As with all IELTS writing tasks, the key to doing well in this task is to know what you need to write before you go into the exam. Memorising the process below will help you to do this and save you time deciding how to structure your answer.

Step 1: Understand the Process

As with all other IELTS academic writing task 1 questions, the first thing to do is understand what you are looking at.

When looking at processes we can categorise them in a couple of ways. Firstly, we can look at the layout of the process. Some processes are a cycle which repeat. Others are linear i.e. they have a start and end point. Some processes may even combine these two.

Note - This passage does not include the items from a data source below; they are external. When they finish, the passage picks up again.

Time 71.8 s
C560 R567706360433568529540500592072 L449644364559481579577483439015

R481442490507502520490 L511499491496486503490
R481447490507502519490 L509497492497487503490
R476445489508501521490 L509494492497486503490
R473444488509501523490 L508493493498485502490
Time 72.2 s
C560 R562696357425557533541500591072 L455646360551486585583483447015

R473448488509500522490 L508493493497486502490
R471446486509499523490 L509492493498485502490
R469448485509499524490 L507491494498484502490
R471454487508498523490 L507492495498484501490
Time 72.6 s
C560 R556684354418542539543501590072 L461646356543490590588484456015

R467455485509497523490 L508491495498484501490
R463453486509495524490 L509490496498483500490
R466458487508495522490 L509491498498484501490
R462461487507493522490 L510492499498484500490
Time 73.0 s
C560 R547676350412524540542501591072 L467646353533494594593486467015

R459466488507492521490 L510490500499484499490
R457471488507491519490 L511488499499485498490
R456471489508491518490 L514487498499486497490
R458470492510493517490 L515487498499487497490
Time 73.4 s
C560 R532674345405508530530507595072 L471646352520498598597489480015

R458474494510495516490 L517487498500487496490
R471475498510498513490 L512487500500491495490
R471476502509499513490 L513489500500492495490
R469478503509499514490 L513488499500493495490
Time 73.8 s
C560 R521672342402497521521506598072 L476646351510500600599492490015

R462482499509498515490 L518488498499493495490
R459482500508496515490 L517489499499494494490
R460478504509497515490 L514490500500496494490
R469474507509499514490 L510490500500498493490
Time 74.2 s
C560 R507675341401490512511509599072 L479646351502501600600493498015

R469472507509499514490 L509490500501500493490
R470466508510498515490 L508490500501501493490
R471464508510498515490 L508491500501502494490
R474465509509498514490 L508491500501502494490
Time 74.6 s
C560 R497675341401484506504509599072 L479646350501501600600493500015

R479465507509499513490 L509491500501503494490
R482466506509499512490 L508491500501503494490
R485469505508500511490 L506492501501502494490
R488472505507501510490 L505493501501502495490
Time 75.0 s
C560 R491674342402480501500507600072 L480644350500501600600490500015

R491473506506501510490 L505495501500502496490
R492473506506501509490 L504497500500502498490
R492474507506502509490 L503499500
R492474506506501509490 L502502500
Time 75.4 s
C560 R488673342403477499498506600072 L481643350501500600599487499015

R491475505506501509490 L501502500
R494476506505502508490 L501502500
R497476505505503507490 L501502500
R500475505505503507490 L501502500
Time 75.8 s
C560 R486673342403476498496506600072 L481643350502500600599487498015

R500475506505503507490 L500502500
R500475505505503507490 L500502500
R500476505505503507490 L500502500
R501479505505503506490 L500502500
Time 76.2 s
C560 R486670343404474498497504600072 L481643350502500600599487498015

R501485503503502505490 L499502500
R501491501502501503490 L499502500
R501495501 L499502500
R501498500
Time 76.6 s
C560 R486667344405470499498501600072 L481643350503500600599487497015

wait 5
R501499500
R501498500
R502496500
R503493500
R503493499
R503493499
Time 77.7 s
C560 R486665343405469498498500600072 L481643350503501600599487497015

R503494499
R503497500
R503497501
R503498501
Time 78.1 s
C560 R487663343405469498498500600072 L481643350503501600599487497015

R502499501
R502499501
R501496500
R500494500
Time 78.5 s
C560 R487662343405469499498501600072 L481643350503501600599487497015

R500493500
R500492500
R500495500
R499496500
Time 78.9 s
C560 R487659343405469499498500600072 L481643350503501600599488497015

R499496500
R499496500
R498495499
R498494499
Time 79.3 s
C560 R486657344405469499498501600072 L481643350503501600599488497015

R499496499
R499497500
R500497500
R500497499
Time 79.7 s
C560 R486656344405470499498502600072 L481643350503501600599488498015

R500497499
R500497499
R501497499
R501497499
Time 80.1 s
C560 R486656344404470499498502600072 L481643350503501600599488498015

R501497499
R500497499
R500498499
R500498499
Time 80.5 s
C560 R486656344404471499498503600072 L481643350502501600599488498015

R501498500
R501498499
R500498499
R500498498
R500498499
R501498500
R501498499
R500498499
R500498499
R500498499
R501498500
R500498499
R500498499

If you do have a cycle, you will need to decide where to start. This doesn’t really matter as long as it is a logical place to start. In the life cycle of a butterfly for example, we could start from a butterfly laying eggs, or from the egg hatching. It would be illogical however, to start from the caterpillar stage.

A second way to categorise processes is into whether they are natural or man-made processes. Again, some processes may combine natural and man-made steps. The importance of this is that for man-made stages you should use the passive voice, whereas natural steps will tend to take the active voice.

Step 2: Write the Introduction

As with any other IELTS academic writing task 1 question, the introduction should consist of:

  • paraphrasing the description of the process;
  • the overall trend.

You need to sum up what the process shows in your opening sentence. This can be done by paraphrasing the description provided, for example:

The diagram below shows how glass products are recycled.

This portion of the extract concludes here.